Penertiban sempat diwarnai aksi protes dari seorang wanita PKL. Wanita paruh baya tersebut terus meronta lantaran lapak dagangannya diangkut petugas. Akibatnya sejumlah Satpol PP perempuan berusaha menenangkan wanita tersebut.
“Saya sudah lama diberikan himbauan, cuma karena kebutuhan hidup saya harus berjualan. Maksudku ini biar sore ini berjualan sedangkan besok dan seterusnya tidak berjualan lagi.” Akunya kepada awak media.
Kepala Satpol PP melalui Sekretarisnya Syahrir mengatakan, sebelum dilakukan pembongkaran, petugas sudah memberikan teguran melalui surat yang dilayangkan kepada pedagang.
“Kami sudah melakukan pendekatan secara humanis dan beberapa kali sudah memberikan teguran baik secara lisan maupun tersurat, hanya saja tidak diindahkan.
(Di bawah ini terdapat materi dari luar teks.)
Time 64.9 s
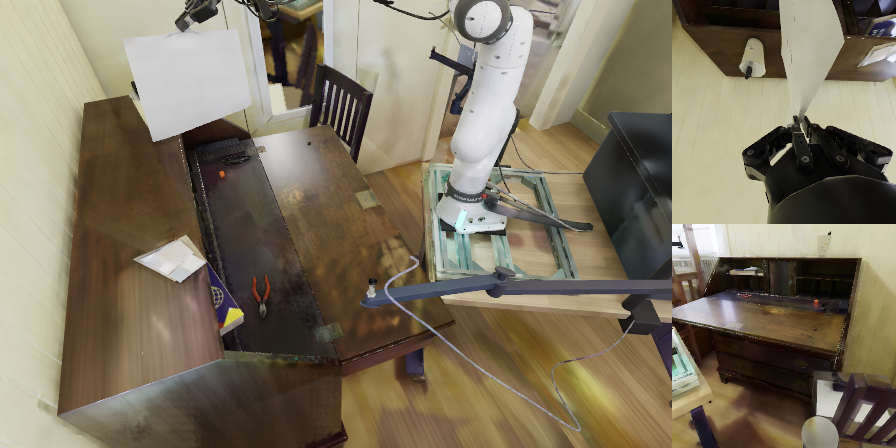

Dengan terpaksa penertiban dilakukan dengan cara pembongkaran dan mengangkut puluhan lapak mereka,” ujjar Syahrir.
Dalam penertiban, hadir Camat Samarinda Sungai Pinang Siti Hasanah, yang dalam kesempatan itu membenarkan bahwa phaknya sudah sering kali menyurati secara resmi bahkan secara langsung kepada para pedagang.
“Ada 122 lapak pedagang terdiri dari pedagang buah, makanan dan lainnya. Kami sudah melakukan sosialisasi dan surat tertulis lebih dari 10 kali, hanya saja hingga saat ini mereka tetap berjualan di kawasan tersebut. ,” ungkapnya Camat.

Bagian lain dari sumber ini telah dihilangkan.